Sir @Joe /var/www/maindomain/domains/app.maindomain.com/

│
├──app/                        # Flask app folder
│   ├── app.py                        # Main Flask application file
│   ├── config.py                     # App configuration
│   ├── db.py                         # Database connection code
│   ├── app.sock                  # Socket communication file
│   ├── templates/                # File upload directory
         |-----home.html
         |-----Dashboard.html
         |-----signup.html
         |-----login.html                    
│   ├── uploads/                      
│   ├── wsgi.py                       # WSGI entry point for Flask
│   └── requirements.txt              # Python package dependencies
│
├── venv/                             # Virtual environment
│   ├── bin/                          # Virtual environment binaries (Python, Pip, etc.)
│   ├── lib/                          # Installed Python packages
│   └── include/                      # Include files for Python extensions
│
└── public_html/                      # Public folder for static files
    ├── static/                       # Public static assets (CSS, JS, images)
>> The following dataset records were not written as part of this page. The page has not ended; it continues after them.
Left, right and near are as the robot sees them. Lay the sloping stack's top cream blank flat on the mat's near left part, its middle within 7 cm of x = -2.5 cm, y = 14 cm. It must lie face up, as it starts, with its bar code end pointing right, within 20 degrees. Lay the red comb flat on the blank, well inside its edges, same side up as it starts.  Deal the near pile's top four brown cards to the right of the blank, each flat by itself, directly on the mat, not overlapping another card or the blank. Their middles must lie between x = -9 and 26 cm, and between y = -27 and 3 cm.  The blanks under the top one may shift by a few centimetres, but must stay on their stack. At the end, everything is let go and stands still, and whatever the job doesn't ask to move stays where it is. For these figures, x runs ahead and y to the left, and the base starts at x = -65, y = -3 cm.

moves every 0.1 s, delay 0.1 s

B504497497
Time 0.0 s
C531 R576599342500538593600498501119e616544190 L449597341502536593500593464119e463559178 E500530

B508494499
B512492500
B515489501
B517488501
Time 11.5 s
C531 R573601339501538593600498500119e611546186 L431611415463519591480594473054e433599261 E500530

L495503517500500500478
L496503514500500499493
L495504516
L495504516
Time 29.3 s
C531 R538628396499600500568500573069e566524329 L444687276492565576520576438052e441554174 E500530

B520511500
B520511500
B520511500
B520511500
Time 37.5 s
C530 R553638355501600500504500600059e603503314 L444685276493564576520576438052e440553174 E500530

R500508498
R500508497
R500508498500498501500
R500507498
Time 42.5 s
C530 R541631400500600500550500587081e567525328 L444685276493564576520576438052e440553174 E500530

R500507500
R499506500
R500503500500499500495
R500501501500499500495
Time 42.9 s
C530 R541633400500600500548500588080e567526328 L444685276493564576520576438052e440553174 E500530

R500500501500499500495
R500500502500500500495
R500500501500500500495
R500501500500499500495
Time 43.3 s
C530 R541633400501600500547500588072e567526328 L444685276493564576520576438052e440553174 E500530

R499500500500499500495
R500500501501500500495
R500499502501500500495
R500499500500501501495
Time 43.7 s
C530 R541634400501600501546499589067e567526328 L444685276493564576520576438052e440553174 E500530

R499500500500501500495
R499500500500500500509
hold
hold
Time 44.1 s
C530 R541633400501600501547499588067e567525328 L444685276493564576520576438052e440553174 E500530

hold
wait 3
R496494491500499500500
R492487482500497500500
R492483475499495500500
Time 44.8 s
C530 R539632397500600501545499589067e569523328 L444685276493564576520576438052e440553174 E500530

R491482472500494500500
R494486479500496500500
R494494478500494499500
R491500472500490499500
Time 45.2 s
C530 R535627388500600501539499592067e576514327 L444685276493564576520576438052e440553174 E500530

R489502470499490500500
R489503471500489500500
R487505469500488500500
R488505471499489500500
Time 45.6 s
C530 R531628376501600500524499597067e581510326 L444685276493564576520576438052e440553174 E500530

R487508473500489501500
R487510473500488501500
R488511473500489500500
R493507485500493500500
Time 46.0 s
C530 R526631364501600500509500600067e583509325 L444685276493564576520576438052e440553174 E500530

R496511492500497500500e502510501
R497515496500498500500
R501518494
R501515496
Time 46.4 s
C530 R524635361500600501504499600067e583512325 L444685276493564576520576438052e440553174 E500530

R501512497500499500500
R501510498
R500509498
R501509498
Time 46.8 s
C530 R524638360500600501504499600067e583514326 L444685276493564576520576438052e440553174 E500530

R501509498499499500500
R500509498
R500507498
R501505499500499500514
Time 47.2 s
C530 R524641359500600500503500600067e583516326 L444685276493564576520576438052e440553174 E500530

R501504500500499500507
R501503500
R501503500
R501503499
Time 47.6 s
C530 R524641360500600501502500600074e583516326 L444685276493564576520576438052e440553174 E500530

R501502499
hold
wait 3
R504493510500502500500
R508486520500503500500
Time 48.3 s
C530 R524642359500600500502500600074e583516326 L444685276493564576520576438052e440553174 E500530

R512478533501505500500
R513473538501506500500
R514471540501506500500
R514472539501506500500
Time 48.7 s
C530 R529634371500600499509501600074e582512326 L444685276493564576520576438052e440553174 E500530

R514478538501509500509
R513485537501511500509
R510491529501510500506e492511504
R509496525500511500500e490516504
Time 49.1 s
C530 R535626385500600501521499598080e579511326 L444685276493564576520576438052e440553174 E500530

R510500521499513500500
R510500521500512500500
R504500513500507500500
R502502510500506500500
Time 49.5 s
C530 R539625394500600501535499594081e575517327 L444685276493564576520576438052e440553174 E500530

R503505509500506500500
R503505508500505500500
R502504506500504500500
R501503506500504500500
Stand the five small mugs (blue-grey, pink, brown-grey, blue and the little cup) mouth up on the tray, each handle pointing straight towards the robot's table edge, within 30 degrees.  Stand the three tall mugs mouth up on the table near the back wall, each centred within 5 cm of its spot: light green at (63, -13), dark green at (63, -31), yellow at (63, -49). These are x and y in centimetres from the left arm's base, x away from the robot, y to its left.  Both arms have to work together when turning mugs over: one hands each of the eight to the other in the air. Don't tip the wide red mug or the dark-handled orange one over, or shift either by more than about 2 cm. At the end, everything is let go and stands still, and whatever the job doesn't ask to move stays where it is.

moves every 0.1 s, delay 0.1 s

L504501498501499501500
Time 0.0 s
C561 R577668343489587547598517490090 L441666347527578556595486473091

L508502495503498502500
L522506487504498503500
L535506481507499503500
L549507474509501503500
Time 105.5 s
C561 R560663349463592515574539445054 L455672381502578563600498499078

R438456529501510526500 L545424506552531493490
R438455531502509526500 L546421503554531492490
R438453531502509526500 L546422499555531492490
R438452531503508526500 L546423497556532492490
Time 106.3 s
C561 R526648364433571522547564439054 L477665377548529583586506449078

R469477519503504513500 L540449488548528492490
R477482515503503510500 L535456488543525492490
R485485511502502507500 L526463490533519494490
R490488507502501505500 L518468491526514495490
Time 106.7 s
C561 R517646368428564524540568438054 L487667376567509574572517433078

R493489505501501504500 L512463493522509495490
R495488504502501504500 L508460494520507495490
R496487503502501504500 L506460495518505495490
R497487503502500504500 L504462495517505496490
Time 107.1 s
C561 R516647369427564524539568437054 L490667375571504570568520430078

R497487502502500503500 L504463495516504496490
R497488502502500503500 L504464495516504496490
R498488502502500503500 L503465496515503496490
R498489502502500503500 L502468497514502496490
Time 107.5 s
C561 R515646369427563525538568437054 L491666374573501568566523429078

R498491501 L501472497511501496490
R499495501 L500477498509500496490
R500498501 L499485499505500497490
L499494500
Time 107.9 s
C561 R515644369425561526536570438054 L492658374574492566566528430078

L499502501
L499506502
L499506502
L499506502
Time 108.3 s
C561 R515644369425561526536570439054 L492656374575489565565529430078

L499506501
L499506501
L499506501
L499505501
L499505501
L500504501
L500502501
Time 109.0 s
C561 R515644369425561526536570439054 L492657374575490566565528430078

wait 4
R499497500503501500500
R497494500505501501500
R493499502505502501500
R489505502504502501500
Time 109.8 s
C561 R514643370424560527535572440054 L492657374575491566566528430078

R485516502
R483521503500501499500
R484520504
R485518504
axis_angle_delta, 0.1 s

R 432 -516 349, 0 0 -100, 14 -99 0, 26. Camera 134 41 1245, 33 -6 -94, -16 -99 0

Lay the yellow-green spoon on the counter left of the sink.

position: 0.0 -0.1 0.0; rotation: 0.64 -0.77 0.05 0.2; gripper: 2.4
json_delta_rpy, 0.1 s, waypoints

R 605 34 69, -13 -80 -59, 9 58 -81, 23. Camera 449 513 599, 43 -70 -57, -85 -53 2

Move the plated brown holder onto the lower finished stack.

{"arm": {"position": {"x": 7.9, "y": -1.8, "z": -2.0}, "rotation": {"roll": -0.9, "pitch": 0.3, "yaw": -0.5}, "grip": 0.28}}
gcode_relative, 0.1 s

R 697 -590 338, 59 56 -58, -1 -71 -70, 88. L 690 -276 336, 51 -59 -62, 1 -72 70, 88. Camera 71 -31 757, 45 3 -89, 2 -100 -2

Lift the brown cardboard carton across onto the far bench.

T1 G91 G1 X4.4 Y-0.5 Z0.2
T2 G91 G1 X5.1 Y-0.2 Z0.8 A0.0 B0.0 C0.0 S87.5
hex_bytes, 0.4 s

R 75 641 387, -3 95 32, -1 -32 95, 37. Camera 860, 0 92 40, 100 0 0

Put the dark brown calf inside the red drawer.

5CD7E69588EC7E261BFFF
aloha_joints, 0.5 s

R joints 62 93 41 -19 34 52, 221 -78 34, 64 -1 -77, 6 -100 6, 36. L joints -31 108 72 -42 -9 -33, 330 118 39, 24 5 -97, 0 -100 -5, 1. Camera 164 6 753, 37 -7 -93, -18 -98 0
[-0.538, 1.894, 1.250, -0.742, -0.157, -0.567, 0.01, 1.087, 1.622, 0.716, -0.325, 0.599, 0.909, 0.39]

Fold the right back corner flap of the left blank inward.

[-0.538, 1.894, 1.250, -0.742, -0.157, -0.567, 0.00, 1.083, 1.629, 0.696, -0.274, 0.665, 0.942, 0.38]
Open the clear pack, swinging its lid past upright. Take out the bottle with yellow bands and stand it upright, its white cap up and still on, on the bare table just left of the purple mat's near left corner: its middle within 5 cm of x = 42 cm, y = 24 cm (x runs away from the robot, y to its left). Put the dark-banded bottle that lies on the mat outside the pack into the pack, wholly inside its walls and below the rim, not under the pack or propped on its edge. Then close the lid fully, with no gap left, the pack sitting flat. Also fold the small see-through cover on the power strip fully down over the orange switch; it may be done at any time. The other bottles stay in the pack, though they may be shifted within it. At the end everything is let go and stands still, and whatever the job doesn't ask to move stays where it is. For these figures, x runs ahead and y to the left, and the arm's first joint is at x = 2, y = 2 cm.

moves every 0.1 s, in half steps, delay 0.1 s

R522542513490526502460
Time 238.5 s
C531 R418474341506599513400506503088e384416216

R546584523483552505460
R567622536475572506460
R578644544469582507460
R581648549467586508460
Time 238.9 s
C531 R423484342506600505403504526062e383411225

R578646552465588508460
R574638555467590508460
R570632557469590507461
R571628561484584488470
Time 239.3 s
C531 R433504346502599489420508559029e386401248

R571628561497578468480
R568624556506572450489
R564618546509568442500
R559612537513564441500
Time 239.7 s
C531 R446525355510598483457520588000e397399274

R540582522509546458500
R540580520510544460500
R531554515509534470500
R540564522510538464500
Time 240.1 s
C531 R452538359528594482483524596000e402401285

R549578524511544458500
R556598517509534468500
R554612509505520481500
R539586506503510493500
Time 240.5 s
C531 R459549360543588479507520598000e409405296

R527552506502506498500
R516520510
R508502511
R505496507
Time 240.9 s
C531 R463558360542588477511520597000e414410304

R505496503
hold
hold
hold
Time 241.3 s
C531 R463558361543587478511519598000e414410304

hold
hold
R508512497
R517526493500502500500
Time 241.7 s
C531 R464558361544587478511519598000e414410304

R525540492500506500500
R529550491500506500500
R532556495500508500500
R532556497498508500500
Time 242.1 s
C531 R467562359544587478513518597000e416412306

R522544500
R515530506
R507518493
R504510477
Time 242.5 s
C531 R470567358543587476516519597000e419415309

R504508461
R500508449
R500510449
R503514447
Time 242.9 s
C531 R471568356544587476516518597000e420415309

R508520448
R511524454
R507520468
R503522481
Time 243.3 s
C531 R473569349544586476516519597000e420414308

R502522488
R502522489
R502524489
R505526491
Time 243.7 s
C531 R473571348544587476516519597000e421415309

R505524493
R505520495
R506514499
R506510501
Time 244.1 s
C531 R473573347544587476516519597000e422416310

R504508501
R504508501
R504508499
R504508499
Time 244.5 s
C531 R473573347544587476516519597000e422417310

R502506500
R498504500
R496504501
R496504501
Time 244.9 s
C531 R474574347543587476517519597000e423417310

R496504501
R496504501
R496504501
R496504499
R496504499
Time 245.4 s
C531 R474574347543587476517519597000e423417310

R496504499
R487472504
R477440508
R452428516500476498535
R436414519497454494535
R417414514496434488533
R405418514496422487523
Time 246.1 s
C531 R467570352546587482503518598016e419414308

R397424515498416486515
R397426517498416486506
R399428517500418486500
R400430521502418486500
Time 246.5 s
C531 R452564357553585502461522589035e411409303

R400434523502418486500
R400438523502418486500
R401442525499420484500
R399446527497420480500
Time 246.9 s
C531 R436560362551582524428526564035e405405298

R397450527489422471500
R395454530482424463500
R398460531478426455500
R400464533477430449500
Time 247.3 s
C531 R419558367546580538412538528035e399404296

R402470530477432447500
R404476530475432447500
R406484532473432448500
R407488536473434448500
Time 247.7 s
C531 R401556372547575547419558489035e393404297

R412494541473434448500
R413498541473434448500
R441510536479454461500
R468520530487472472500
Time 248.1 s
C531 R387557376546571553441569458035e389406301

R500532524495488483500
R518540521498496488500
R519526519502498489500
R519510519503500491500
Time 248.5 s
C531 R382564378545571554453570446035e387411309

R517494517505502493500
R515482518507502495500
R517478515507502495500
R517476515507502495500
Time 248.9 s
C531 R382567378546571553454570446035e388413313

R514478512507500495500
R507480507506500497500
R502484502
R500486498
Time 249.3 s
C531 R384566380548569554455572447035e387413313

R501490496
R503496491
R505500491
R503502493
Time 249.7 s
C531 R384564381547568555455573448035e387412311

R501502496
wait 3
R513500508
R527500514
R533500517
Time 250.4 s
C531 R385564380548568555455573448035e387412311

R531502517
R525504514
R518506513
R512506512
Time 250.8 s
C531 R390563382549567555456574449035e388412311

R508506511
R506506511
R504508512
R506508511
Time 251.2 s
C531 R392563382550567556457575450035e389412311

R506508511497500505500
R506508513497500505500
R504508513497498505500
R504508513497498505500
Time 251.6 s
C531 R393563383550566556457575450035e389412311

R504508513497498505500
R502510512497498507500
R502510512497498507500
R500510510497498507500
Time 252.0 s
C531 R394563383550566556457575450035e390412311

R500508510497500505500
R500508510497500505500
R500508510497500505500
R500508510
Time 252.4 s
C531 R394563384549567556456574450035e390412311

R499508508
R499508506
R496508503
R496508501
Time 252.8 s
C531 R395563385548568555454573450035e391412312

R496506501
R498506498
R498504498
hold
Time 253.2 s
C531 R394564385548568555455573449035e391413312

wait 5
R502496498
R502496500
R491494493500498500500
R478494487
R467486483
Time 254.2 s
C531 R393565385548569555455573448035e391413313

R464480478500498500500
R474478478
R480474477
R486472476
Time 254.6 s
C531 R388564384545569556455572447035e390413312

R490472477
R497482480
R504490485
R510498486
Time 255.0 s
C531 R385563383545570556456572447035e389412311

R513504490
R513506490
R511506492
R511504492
Above is mentioned the new and as asked by Sir @Joe & Sir @Stegan to bring my files out of the public_html

app.service file below:

[Unit]
Description=Gunicorn instance to serve app.maindomain.com application
After=network.target

[Service]
User=power99hosting
Group=power99hosting
WorkingDirectory=/var/www/maindomain/domains/app.maindomain.com/app
Environment="PATH=/var/www/maindomain/domains/app.maindomain.com/venv/bin"
ExecStart=/var/www/maindomain/domains/app.maindomain.com/venv/bin/gunicorn --workers 3 --bind unix:app.sock -m 007 wsgi:app

[Install]
WantedBy=multi-user.target

@Joe sir can u please prepare Apache conf file for me to proxy this site

Sir, please Answer

That’s quite a big ask. And after less than two hours of requesting, it’s pretty impertinent.

sir I have provided above with the files and folder structure newly set, but the document route in the apache config file is pointing towards the public_html, in my limited knowledge here app.py is the main entry point for your Flask application

As I indicated above changing an app from Nginx to Apache is not a simple task - likewise Apache to Nginx. Apache makes extensive use of .htaccess files Nginx does not. And anyway as already pointed out this is a Python app so should be proxy to localhost.

I stopped using Apache years ago. I also have only very little experience with Python.

As for time to get a response - please be aware that this is a forum and is dependant on the attention of its membership across the world and their various time zones - people sleep and their attention span is also limited to free time. Technical Support is limited (see Pro membership)

pro membership1527×137 17 KB

So with respect - please be patient.

No! That’s even worse. That is still a document root (where Python files do not belong), and it isn’t where homes live in a Virtualmin environment. You would ideally put applications that run under an application server in a directory in the home of the domain owner user (e.g. /home/domain-name/my-app), not in a document root. Apache does not run Python applications, so it doesn’t make sense to put those applications into the Apache document root. (It may be that your app also also uses static files, like HTML, images, media, etc., which you want the web server to serve, in which case you can/should put those files into the document root.)

But, the location is still not the reason your application isn’t working. The problem continues to be you need to proxy to applications that have application servers. You need a ProxyPass directive and maybe a ProxyPassReverse. Don’t forget to exclude .well-known so you can continue to get Let’s Encrypt certificates.

I can’t believe I have to link you to the damned documentation for the framework and language you chose yourself. Is this really how helpless you are? OK, fine, here it is:

https://flask.palletsprojects.com/en/stable/deploying/apache-httpd/

Since mod_proxy is almost certainly already loaded, you probably just need:

ProxyPass / http://127.0.0.1:8000/
RequestHeader set X-Forwarded-Proto http
RequestHeader set X-Forwarded-Prefix /

Obviously replacing the port with the port you’re application runs on. (Or file socket, which can be more secure.)